Lil-Bevo: Explorations of Strategies for Training Language Models in More Humanlike Ways

Paper · arXiv 2310.17591 · Published October 26, 2023
Training and Fine-TuningNLP and Linguistics

We present Lil-Bevo, our submission to the BabyLM Challenge. We pretrained our masked language models with three ingredients: an initial pretraining with music data, training on shorter sequences before training on longer ones, and masking specific tokens to target some of the BLiMP subtasks. Overall, our baseline models performed above chance, but far below the performance levels of larger LLMs trained on more data. We found that training on short sequences performed better than training on longer sequences. Pretraining on music may help performance marginally, but, if so, the effect seems small. Our targeted Masked Language Modeling augmentation did not seem to improve model performance in general, but did seem to help on some of the specific BLiMP tasks that we were targeting (e.g., Negative Polarity Items). Training performant LLMs on small amounts of data is a difficult but potentially informative task. While some of our techniques showed some promise, more work is needed to explore whether they can improve performance more than the modest gains here.
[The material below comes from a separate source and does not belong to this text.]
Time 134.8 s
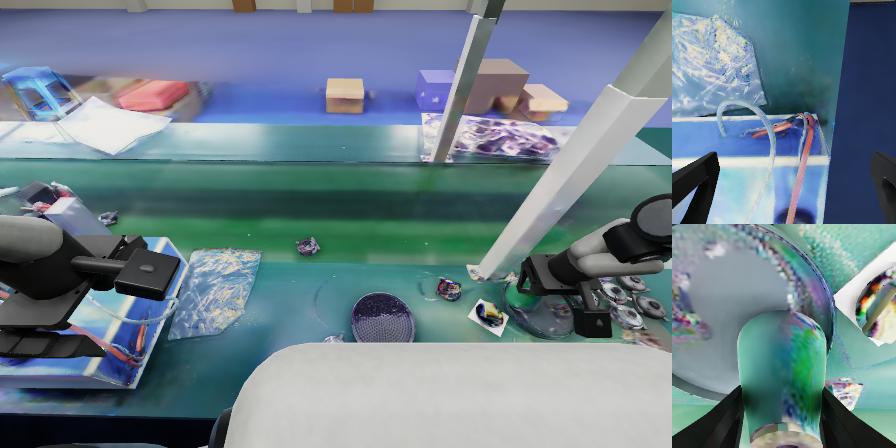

Our code and models are available online.1.

Introduction. Large Language Models (LLMs) generate complex and largely grammatical strings and display impressive performance with structures traditionally thought to require abstract and hierarchical syntax (Linzen et al., 2016; Linzen and Baroni, 2021; Wilcox et al., 2022; Futrell and Levy, 2019). They have achieved human-like performance at a wide range of natural language tasks (Bubeck et al., 2023; Frank, 2023), particularly those having to do with linguistic form (Mahowald et al., 2023). This state of affairs has led to claims that such models should be taken seriously as cognitive models of human language (Piantadosi, 2023; Baroni, 2022; Frank, 2023), in line with claims from the neuroscience literature to “take mechanistic abstraction seriously” (Cao and Yamins, 2021). One reason that has been posited not to take LLMs seriously as cognitive models, though, is the immense amount of data they are trained on relative to what a human child is exposed to (Warstadt and Bowman, 2022; van Schijndel et al., 2019).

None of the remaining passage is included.